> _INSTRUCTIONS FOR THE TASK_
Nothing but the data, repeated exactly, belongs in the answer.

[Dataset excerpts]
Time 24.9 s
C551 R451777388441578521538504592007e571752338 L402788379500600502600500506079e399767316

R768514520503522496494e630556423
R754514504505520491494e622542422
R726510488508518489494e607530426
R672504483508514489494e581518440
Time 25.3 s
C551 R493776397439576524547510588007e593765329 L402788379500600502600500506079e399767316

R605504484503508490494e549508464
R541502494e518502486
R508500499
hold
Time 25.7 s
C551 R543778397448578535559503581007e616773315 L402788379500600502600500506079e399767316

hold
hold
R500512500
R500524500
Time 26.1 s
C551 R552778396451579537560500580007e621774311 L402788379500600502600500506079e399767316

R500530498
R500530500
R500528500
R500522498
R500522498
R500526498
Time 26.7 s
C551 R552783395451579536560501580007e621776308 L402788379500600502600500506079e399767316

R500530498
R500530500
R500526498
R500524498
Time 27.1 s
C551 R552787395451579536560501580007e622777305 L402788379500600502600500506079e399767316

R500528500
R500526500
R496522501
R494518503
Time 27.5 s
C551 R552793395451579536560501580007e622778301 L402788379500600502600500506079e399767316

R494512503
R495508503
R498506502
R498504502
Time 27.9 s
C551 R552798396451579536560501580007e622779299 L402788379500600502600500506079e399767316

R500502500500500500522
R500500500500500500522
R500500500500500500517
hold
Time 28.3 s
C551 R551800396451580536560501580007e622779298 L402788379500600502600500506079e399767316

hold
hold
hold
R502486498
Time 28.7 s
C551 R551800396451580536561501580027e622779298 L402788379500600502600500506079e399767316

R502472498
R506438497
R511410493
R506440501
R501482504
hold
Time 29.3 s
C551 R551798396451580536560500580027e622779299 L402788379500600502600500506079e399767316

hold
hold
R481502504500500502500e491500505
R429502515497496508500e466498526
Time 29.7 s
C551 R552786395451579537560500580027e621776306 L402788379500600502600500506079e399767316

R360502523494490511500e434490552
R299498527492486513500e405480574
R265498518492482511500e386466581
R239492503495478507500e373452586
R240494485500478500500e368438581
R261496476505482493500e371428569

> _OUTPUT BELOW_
Time 24.9 s
C551 R451777388441578521538504592007e571752338 L402788379500600502600500506079e399767316

R768514520503522496494e630556423
R754514504505520491494e622542422
R726510488508518489494e607530426
R672504483508514489494e581518440
Time 25.3 s
C551 R493776397439576524547510588007e593765329 L402788379500600502600500506079e399767316

R605504484503508490494e549508464
R541502494e518502486
R508500499
hold
Time 25.7 s
C551 R543778397448578535559503581007e616773315 L402788379500600502600500506079e399767316

hold
hold
R500512500
R500524500
Time 26.1 s
C551 R552778396451579537560500580007e621774311 L402788379500600502600500506079e399767316

R500530498
R500530500
R500528500
R500522498
R500522498
R500526498
Time 26.7 s
C551 R552783395451579536560501580007e621776308 L402788379500600502600500506079e399767316

R500530498
R500530500
R500526498
R500524498
Time 27.1 s
C551 R552787395451579536560501580007e622777305 L402788379500600502600500506079e399767316

R500528500
R500526500
R496522501
R494518503
Time 27.5 s
C551 R552793395451579536560501580007e622778301 L402788379500600502600500506079e399767316

R494512503
R495508503
R498506502
R498504502
Time 27.9 s
C551 R552798396451579536560501580007e622779299 L402788379500600502600500506079e399767316

R500502500500500500522
R500500500500500500522
R500500500500500500517
hold
Time 28.3 s
C551 R551800396451580536560501580007e622779298 L402788379500600502600500506079e399767316

hold
hold
hold
R502486498
Time 28.7 s
C551 R551800396451580536561501580027e622779298 L402788379500600502600500506079e399767316

R502472498
R506438497
R511410493
R506440501
R501482504
hold
Time 29.3 s
C551 R551798396451580536560500580027e622779299 L402788379500600502600500506079e399767316

hold
hold
R481502504500500502500e491500505
R429502515497496508500e466498526
Time 29.7 s
C551 R552786395451579537560500580027e621776306 L402788379500600502600500506079e399767316

R360502523494490511500e434490552
R299498527492486513500e405480574
R265498518492482511500e386466581
R239492503495478507500e373452586
R240494485500478500500e368438581
R261496476505482493500e371428569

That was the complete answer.